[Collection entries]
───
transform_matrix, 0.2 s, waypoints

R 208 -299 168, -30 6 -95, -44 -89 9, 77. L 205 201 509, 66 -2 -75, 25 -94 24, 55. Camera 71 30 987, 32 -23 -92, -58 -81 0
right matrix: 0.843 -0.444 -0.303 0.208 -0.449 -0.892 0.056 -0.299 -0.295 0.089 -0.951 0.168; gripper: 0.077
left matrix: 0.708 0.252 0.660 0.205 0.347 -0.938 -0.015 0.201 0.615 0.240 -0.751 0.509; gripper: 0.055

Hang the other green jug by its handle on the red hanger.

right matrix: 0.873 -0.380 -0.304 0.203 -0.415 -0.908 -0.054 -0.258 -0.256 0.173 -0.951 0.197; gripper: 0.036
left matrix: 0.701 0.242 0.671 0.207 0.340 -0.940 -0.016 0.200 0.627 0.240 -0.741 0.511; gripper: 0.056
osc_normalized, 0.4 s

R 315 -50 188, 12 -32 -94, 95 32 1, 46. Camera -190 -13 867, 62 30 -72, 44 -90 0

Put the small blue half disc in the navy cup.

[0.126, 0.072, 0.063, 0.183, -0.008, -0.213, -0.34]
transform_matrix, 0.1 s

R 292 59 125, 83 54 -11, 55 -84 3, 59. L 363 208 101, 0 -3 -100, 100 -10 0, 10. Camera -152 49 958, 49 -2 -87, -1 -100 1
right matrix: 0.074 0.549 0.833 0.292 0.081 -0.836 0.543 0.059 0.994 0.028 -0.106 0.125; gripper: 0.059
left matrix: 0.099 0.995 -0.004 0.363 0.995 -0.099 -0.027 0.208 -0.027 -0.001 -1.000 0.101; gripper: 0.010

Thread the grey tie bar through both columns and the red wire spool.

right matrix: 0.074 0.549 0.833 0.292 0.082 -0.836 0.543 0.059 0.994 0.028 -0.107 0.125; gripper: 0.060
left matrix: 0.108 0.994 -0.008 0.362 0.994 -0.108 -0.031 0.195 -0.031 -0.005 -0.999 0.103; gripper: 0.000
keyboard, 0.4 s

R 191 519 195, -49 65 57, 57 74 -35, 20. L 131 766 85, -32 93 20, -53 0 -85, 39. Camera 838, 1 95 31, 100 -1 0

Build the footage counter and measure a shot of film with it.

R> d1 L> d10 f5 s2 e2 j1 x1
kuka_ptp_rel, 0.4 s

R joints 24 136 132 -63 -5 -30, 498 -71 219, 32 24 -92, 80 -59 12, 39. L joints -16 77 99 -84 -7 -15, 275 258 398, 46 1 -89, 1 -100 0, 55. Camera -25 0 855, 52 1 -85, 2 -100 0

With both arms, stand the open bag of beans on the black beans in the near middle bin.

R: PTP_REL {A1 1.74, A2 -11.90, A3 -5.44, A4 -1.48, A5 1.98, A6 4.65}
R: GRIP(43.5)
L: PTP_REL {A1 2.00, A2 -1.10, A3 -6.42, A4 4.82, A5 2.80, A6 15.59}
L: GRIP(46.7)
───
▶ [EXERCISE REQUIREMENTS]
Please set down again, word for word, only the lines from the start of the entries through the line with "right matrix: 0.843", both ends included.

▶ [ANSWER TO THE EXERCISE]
transform_matrix, 0.2 s, waypoints

R 208 -299 168, -30 6 -95, -44 -89 9, 77. L 205 201 509, 66 -2 -75, 25 -94 24, 55. Camera 71 30 987, 32 -23 -92, -58 -81 0
right matrix: 0.843 -0.444 -0.303 0.208 -0.449 -0.892 0.056 -0.299 -0.295 0.089 -0.951 0.168; gripper: 0.077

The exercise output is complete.